I can spy on my CPU cycles with perf!
Yesterday I talked about using perf to profile assembly
instructions. Today I learned how to make flame graphs with perf
today and it is THE BEST. I found this because
Graydon Hoare pointed me to Brendan
Gregg’s excellent
page on how to use perf.
Wait up! What’s perf? I’ve talked about strace a lot before (in
Debug your programs like they’re closed source).
strace lets you see which system calls a program is calling. But
what if you wanted to know
- how many CPU instructions it ran?
- How many L1 cache misses there were?
- profiling information for each assembly instruction?
strace only does system calls, and none of those things are system
calls. So it can’t tell you any of those things!
perf is a Linux tool that can tell you all of these things, and
more! Let’s run a quick example on the
bytesum program from yesterday.
bork@kiwi ~/w/howcomputer> perf stat ./bytesum_mmap *.mp4
Performance counter stats for './bytesum_mmap The Newsroom S01E04.mp4':
158.141639 task-clock # 0.994 CPUs utilized
22 context-switches # 0.139 K/sec
9 CPU-migrations # 0.057 K/sec
133 page-faults # 0.841 K/sec
438,662,273 cycles # 2.774 GHz [82.43%]
269,916,782 stalled-cycles-frontend # 61.53% frontend cycles idle [82.38%]
131,557,379 stalled-cycles-backend # 29.99% backend cycles idle [66.66%]
681,518,403 instructions # 1.55 insns per cycle
# 0.40 stalled cycles per insn [84.88%]
130,568,804 branches # 825.645 M/sec [84.85%]

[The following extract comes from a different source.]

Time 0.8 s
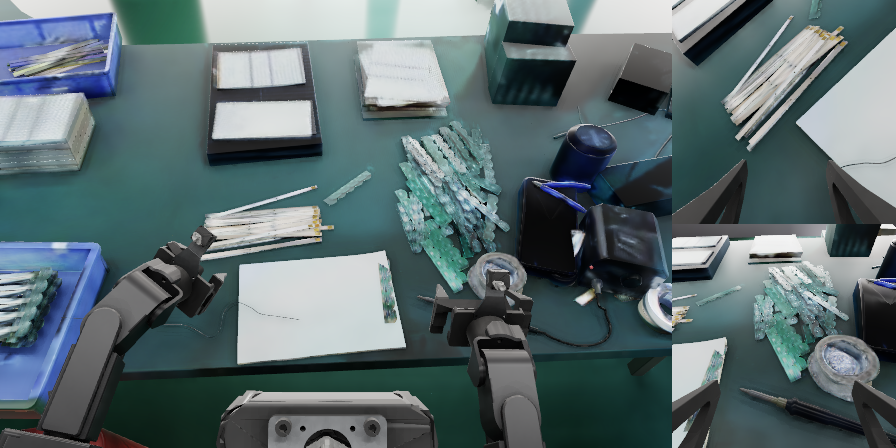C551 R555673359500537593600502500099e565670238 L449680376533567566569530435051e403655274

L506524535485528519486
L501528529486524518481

20,756 branch-misses # 0.02% of all branches [83.68%]
0.159154389 seconds time elapsed
This is super neat information, and there’s a lot more (see perf list). But we can do even more fun things!
Flame graphs with perf
I wanted to profile my bytesum program. But how do you even profile
C programs? Here’s a way to do it with perf:
sudo perf record -g ./bytesum_mmap *.mp4 sudo perf script | stackcollapse-perf.pl | flamegraph.pl > flamegraph.svg
Here’s the SVG this gave me:
This is AMAZING. But what does it mean? Basically perf periodically
interrupts the program and finds out where in the stack it is. The
width of each part of the stack in the graph above is the proportion
of samples that happened there. (so about 30% of the execution time
was spend in main). I don’t know what the colour means here.

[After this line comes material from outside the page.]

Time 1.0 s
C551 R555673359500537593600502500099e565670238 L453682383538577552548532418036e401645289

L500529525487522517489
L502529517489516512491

We can see that there are 3 big parts – there’s the mmap call (on
the left), the main program execution (in the middle), and the
sys_exit part on the right. Apparently stopping my program takes a
long time! Neat!
But there’s more!
Is it really L1 cache misses? We can find out!

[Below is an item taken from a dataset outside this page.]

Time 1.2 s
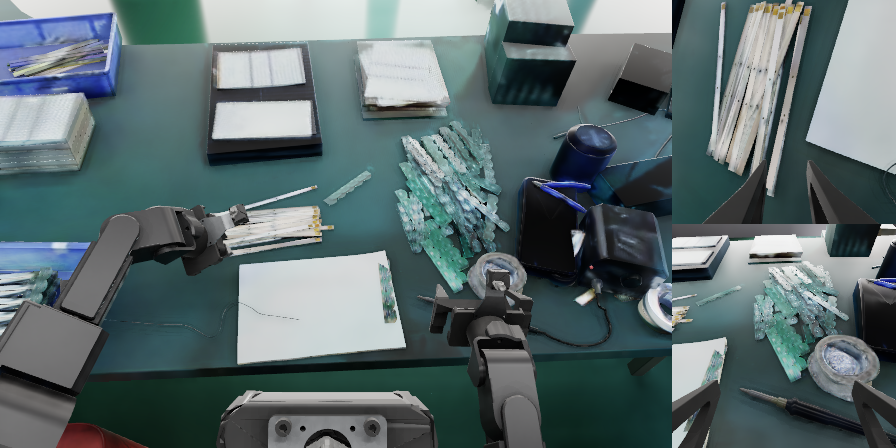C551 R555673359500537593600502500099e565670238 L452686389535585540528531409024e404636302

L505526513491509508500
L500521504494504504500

So yesterday I made a program with really bad memory access patterns (bytesum_stride.c), and I conjectured that it was way slower because it was causing way too many L1 cache misses.
But with perf, we can check if that’s actually true! Here are the
results (reformatted a bit to be more compact):
bork@kiwi ~/w/howcomputer> perf stat -e L1-dcache-misses,L1-dcache-loads ./bytesum_mmap *.mp4
17,175,214 L1-dcache-misses # 11.48% of all L1-dcache hits
149,568,438 L1-dcache-loads
bork@kiwi ~/w/howcomputer> perf stat -e L1-dcache-misses,L1-dcache-loads ./bytesum_stride *.mp4 1000
1,031,902,483 L1-dcache-misses # 193.16% of all L1-dcache hits
534,219,219 L1-dcache-loads
So, uh, that’s really bad. We now have 60 times more L1 cache misses, and also 3 times more hits.
Other amazing things
- Go to Brendan Gregg’s perf page and read the whole thing. Also possibly everything he’s ever written. His recent post on strace is great too.
- The perf tutorial is pretty long, but I found it somewhat helpful.
- FlameGraph!
- I spent a little bit of time running cachegrind with
valgrind --tool=cachegrind ./bytesum_mmap my_filewhich can give you possibly even more information about CPU caches thanperfcan. Still haven’t totally wrapped my head around this.
There are still so many things I don’t understand at all!